Angel Flight is a group of volunteer pilots. They fly people with medical needs from small towns to big cities where major hospitals are.
During the down economy the last few years, requests for these missions have nearly doubled. So far the group has managed to keep up, but the growing number of patients needing a ride doesn’t seem to to be slowing down.
David Anderson is flying home. He’s soft-spoken. He has grey hair and wears a faded, orange Carhartt jacket. He's going from Seattle, back to Elk, Washington, which is about 20 miles north of Spokane. “Elk has maybe 800, 900 people; maybe 1,000 at the most," Anderson says. "Its all rural, there's not really a town there anymore. But we still have a post office.”

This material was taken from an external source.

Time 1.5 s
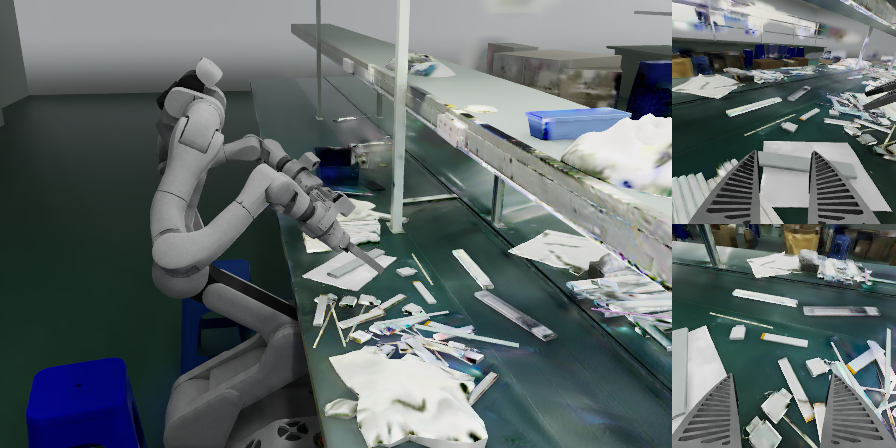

Anderson is sick. He served in the Korean War and says his multiple illnesses come from exposure to Agent Orange. He was visiting Seattle for treatment that he couldn't get in Spokane. He says, “I have non-Hodgkins lymphoma, hiskemic heart disease, diabetes 2, and I have peripheral neuroprathy," Anderson says. "I had to get some specialty treatments at the Seattle veteran's hospital.”
“Washington, Oregon, Idaho, Montana, is our normal radius of operations from Seattle," says Edward George Bryce, one of the command pilots for Angel Flight. "A lot of these people that we've flown have no other way to get to their treatment. We don't fly rich people. We fly people that need to fly and can't afford to.”
Bryce estimates that 90 percent of Angel Flight’s missions are cancer-related. And places like the Fred Hutchinson Cancer Research Center, University of Washington School of Medicine and Valley Medical Center make Seattle a major destination for patients from around the Northwest.
But flying even small planes isn't cheap, and during the economic turbulence of the last few years, the number of volunteer pilots shrank. At the same time, requests from patients nearly doubled. In 2010 Angel Flight pilots made more than 300 flights. In 2011, that number shot up to more than 600.
“Flights went up 70 percent in the last year, in Washington," says Terry Judge, a retired cardiologist in Spokane who does outreach for Angel Flight. "The amazing thing is that our pilot numbers have gone down over the economic problems. So, fewer pilots are flying more missions.”
The other pilot on this flight is Bob Schaper. He flew 165 missions in 2011 -– the most of any Angel Flight pilot. Schaper is on a fixed income. Yet last year he spent around $40,000 helping transport people around the Northwest. “I'm retired. I'm a retired social worker, my wife is a retired school teacher of 33 years," Shaper says. "But I enjoy flying and my wife supports it.”
Angel Flight estimates that about 80 percent of its missions are made by 20 percent of its pilots. For patient David Anderson, these flights allow him to afford his doctor visits and still be able to live at his home in Elk.
“I've been back and forth here, at least eight times," Anderson says. "Just once this year so far.”
But he says he’ll be back soon.
Shaper says he plans to spend less money flying next year. But the demand from patients doesn't seem to be going down any time soon. “You could fly every single day, multiple flights, if you had the money,” Shaper says.